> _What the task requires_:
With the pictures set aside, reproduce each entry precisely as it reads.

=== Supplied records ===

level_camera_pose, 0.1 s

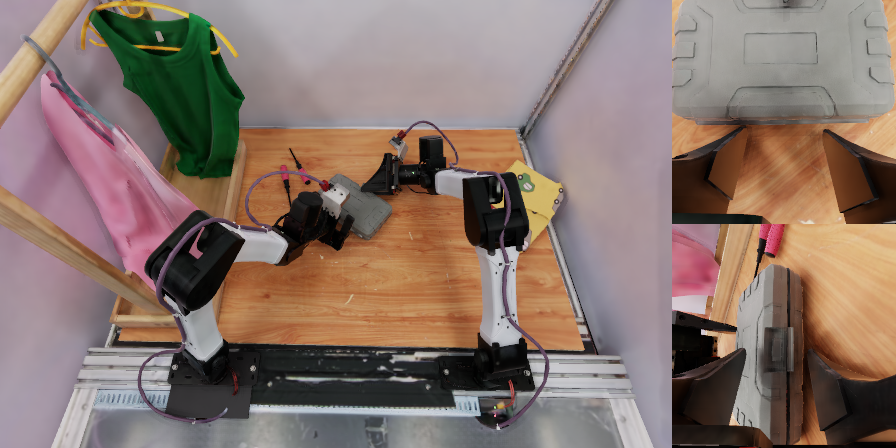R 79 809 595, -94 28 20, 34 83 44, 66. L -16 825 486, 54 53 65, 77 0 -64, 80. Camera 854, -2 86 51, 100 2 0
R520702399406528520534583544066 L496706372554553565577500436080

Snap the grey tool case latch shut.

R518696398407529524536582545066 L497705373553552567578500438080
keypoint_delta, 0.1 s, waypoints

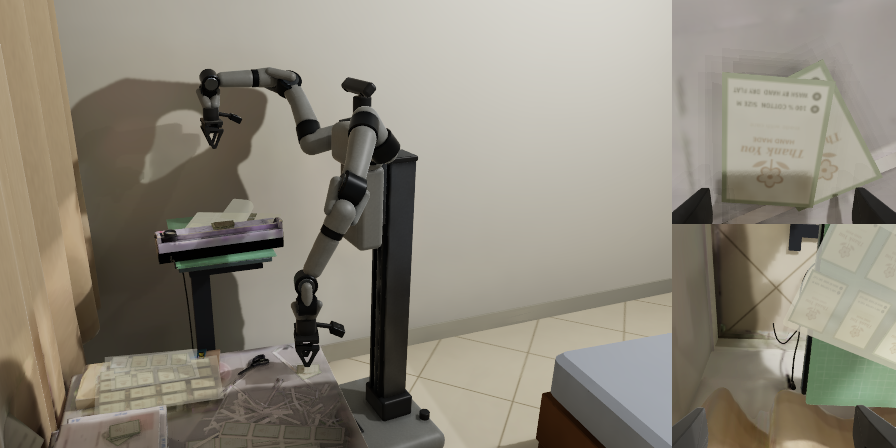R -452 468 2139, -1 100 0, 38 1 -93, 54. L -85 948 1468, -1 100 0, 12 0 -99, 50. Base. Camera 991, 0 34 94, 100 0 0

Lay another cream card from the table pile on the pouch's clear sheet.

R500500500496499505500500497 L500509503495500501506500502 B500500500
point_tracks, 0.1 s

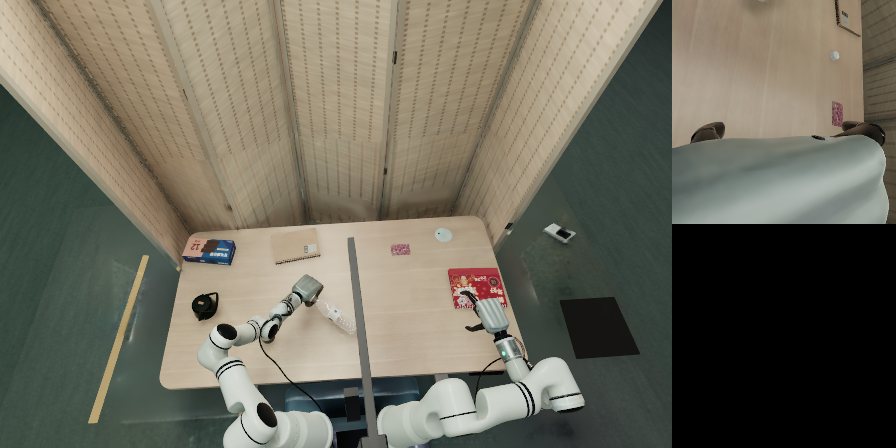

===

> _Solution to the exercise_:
level_camera_pose, 0.1 s

R 79 809 595, -94 28 20, 34 83 44, 66. L -16 825 486, 54 53 65, 77 0 -64, 80. Camera 854, -2 86 51, 100 2 0
R520702399406528520534583544066 L496706372554553565577500436080

Snap the grey tool case latch shut.

R518696398407529524536582545066 L497705373553552567578500438080
keypoint_delta, 0.1 s, waypoints

R -452 468 2139, -1 100 0, 38 1 -93, 54. L -85 948 1468, -1 100 0, 12 0 -99, 50. Base. Camera 991, 0 34 94, 100 0 0

Lay another cream card from the table pile on the pouch's clear sheet.

R500500500496499505500500497 L500509503495500501506500502 B500500500
point_tracks, 0.1 s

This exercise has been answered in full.